What is the Top K Frequent Elements Problem?

In this problem, we have to find the K most frequent elements in an array. In other words, given an array of integers, the task is to identify the K elements that occur most frequently in the array.

Let us understand it with an example:

Array = [1,1,1,2,2,3,4]
K = 2
Output = [1,2]

Element 1 appears 3 times and 2 appears 2 times, these both are the most occurring elements:

Example of top k frequent elements

Hashmap Approach to Solve It

In the Hashmap approach, we will use a hashmap to store the frequency of each element present in the array, so that we can count the occurrence of each element.

Steps to solve the problem using this approach:

  • Firstly we will declare an unordered map to store the frequency of all elements present in the array and run a loop to count the occurrence of each element.
unordered map to store the frequency
  • Now we will convert the hashmap into a vector of pairs for easier sorting using a custom comparator.
convert the hashmap into a vector
  • Now we will Sort the vector of pairs based on the second element in descending order
  • Now we will Extract the top k frequent elements using a loop on the vector of pairs and iterating it for k times.
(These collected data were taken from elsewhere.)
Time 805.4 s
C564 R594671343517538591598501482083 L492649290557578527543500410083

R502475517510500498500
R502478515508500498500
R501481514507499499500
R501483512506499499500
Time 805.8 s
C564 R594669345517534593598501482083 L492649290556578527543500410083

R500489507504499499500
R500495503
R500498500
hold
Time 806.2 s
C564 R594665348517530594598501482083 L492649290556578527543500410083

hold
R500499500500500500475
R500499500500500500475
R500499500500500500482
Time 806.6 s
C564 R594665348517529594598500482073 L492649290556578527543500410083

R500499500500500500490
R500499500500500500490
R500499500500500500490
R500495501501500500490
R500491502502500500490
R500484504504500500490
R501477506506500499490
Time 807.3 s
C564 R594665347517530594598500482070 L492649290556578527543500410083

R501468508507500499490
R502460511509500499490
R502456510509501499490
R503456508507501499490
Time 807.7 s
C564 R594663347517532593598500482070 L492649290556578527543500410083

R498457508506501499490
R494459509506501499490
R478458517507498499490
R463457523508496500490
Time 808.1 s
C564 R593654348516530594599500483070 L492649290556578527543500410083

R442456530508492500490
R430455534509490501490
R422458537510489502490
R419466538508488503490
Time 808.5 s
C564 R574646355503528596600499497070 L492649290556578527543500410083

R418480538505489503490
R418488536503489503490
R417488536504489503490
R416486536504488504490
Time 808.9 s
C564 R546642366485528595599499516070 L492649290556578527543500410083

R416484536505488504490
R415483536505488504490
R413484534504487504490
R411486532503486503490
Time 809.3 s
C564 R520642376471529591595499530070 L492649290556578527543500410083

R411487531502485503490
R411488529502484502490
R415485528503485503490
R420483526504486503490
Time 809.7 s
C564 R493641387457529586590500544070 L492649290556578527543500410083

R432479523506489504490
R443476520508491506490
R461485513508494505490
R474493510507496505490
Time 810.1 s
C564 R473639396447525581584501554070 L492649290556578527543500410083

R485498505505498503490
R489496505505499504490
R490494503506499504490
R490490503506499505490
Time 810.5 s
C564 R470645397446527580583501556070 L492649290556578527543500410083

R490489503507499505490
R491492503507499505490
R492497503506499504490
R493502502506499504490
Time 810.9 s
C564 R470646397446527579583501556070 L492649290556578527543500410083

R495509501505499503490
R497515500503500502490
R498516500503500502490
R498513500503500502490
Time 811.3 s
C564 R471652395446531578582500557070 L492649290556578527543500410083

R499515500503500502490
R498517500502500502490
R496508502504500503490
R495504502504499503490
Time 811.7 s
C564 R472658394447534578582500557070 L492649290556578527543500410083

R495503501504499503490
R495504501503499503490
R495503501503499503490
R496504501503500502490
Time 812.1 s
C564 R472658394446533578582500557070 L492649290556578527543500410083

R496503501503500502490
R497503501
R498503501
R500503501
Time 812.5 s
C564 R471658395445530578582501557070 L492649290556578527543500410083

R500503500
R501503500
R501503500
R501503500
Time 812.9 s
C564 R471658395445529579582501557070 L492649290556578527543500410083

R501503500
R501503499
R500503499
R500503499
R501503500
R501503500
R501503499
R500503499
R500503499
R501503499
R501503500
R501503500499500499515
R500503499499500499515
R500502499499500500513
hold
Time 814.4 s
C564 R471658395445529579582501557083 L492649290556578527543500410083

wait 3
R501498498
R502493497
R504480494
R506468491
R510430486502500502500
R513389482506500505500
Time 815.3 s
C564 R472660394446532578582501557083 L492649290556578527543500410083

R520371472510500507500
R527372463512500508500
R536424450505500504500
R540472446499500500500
And push it into our vector.

C++ Code

Below is the C++ program to find the Top K Frequent Elements in an Array using Hashmap approach:

#include<bits/stdc++.h>
using namespace std;

// Function to compare pairs based on the second element (frequency)
static bool cmp(const pair<int, int>& a, const pair<int, int>& b) {
    return a.second > b.second;
}

// Function to find the top k frequent elements in the array
vector<int> topKFrequent(vector<int>& nums, int k) {
    // Vector to store the result
    vector<int> ans;
    
    // Hash map to store the frequency of each number in the array
    unordered_map<int, int> mp;

    // Step 1: Count the frequency of each number in the array
    for (int i = 0; i < nums.size(); i++) {
        mp[nums[i]]++;
    }

    // Convert the hash map to a vector of pairs for easier sorting
    vector<pair<int, int>> freqVec(mp.begin(), mp.end());

    // Step 2: Sort the vector of pairs based on the second element (frequency)
    sort(freqVec.begin(), freqVec.end(), cmp);

    // Step 3: Extract the top k frequent elements
    for (int i = 0; i < k; i++) {
        ans.push_back(freqVec[i].first);
    }

    // Return the result vector
    return ans;
}

// Main function
int main() {
    // Input array and value of k
    vector<int> nums = {1, 1, 1, 2, 2, 3, 4};
    int k = 2;

    // Call the function to find the top k frequent elements
    vector<int> result = topKFrequent(nums, k);

    // Print the result
    cout << "Top " << k << " frequent elements: ";
    for (int num : result) {
        cout << num << " ";
    }

    // Return 0 to indicate successful completion
    return 0;
}

Java Code

We can also implement it in Java as well:

import java.util.*;

public class TopKFrequentElements {

    // Function to compare pairs based on the second element (frequency)
    static class PairComparator implements Comparator<Map.Entry<Integer, Integer>> {
        public int compare(Map.Entry<Integer, Integer> a, Map.Entry<Integer, Integer> b) {
            return b.getValue().compareTo(a.getValue());
        }
    }

    // Function to find the top k frequent elements in the array
    public static int[] topKFrequent(int[] nums, int k) {
        // Map to store the frequency of each number in the array
        Map<Integer, Integer> frequencyMap = new HashMap<>();

        // Step 1: Count the frequency of each number in the array
        for (int num : nums) {
            frequencyMap.put(num, frequencyMap.getOrDefault(num, 0) + 1);
        }

        // Convert the map to a list of entries for easier sorting
        List<Map.Entry<Integer, Integer>> freqList = new ArrayList<>(frequencyMap.entrySet());

        // Step 2: Sort the list of entries based on the second element (frequency)
        freqList.sort(new PairComparator());

        // Step 3: Extract the top k frequent elements
        int[] result = new int[k];
        for (int i = 0; i < k; i++) {
            result[i] = freqList.get(i).getKey();
        }

        // Return the result array
        return result;
    }

    // Main function
    public static void main(String[] args) {
        // Input array and value of k
        int[] nums = {1, 1, 1, 2, 2, 3, 4};
        int k = 2;

        // Call the function to find the top k frequent elements
        int[] result = topKFrequent(nums, k);

        // Print the result
        System.out.print("Top " + k + " frequent elements: ");
        for (int num : result) {
            System.out.print(num + " ");
        }
    }
}

Python Code

The Hashmap approach can be implemented with Python as well:

from typing import List
from collections import Counter

# Function to find the top k frequent elements in the array
def top_k_frequent(nums: List[int], k: int) -> List[int]:
    # Step 1: Count the frequency of each number in the array
    freq_map = Counter(nums)

    # Step 2: Convert the Counter to a list of tuples for easier sorting
    freq_list = list(freq_map.items())

    # Step 3: Sort the list of tuples based on the second element (frequency)
    freq_list.sort(key=lambda x: x[1], reverse=True)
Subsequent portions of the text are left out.